Since his book A Thru Hikers Guide to America came out in 2005, he’s seen a number of long-distance trails created that rely on existing routes, such as the two-hundred-mile Sierra High Route (created as an alternative to the busy John Muir Trail in the Sierra Nevada of California).
He hadn’t heard of the A2A concept before being contacted by the Explorer, but he likes the idea.
“Someone who is seeking true wilderness will probably stay away from those routes,” Schlimmer said. “However, there is something to be said for hiking in wilderness, making a connection to the local community and then heading back out.”
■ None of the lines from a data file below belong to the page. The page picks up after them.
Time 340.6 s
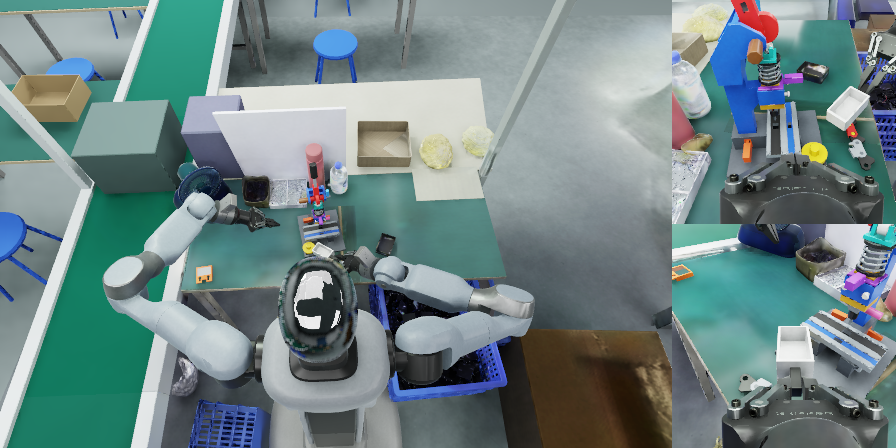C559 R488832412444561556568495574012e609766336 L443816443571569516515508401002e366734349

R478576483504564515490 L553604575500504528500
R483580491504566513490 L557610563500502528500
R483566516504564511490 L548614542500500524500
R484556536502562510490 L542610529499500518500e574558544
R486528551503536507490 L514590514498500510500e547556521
As it stands now, the A2A consists of 192 trail miles, fifty-six miles of rail-trail, sixty miles along main roads, and 115 miles along back roads. According to the A2A website, “A2A will temporarily use backroads, crown land [what Canadians call federally owned land], and potentially private property until resources allow for new trail to be created.”
While a completed trail is years away, Grover says hikers are already primed to walk the route. There is talk of an exploratory expedition launching this fall, on a trip expected to take around three weeks.
“The overriding purpose of this is conservation,” he said. “It’s important for all of us, not just the animals.”